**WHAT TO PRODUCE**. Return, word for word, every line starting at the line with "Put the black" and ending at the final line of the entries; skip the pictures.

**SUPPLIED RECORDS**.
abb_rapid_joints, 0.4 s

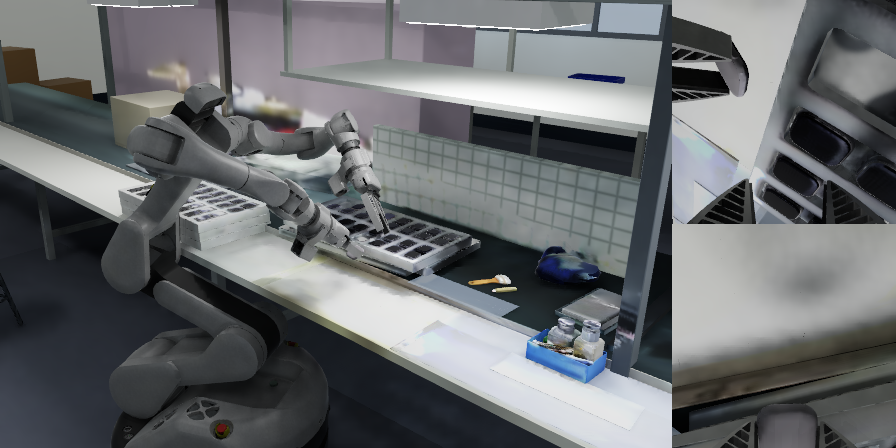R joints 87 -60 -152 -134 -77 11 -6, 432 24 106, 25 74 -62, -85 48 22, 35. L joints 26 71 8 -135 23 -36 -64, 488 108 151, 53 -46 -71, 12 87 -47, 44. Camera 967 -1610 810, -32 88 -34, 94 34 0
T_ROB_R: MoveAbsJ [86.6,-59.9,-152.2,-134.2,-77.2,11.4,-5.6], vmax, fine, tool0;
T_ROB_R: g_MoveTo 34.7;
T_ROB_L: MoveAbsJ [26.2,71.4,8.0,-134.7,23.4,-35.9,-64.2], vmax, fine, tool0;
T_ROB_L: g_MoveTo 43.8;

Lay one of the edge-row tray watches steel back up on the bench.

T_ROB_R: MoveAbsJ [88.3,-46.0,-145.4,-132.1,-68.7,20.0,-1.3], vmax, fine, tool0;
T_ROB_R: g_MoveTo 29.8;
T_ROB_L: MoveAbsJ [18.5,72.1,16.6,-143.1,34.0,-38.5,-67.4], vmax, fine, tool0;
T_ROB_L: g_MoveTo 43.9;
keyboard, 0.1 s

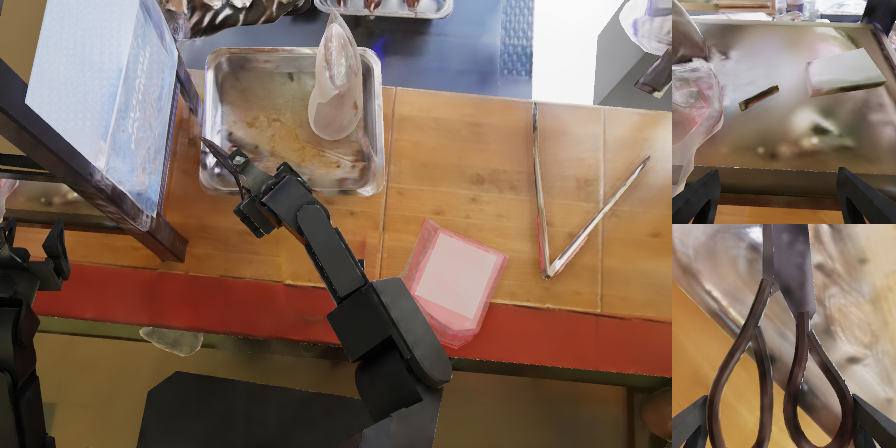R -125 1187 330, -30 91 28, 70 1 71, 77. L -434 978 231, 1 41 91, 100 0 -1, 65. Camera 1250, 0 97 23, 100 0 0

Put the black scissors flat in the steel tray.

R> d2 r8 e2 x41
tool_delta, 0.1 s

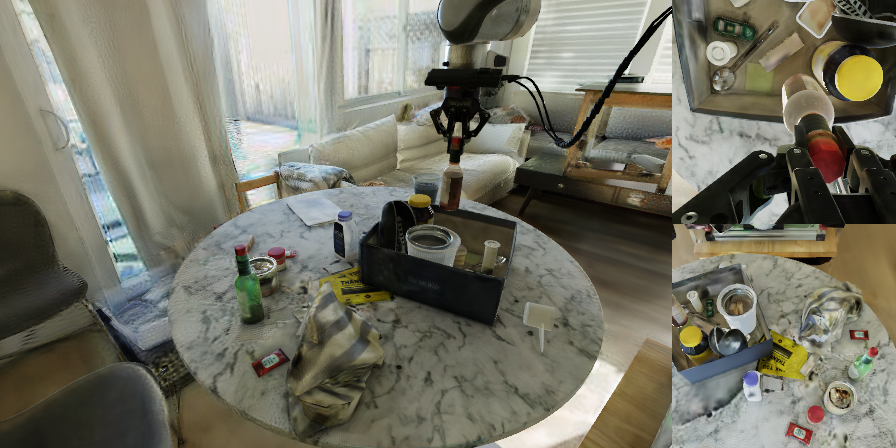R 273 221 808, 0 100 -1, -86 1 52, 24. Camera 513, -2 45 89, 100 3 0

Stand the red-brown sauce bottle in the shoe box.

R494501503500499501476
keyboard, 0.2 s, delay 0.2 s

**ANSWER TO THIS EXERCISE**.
Put the black scissors flat in the steel tray.

R> d2 r8 e2 x41
tool_delta, 0.1 s

R 273 221 808, 0 100 -1, -86 1 52, 24. Camera 513, -2 45 89, 100 3 0

Stand the red-brown sauce bottle in the shoe box.

R494501503500499501476
keyboard, 0.2 s, delay 0.2 s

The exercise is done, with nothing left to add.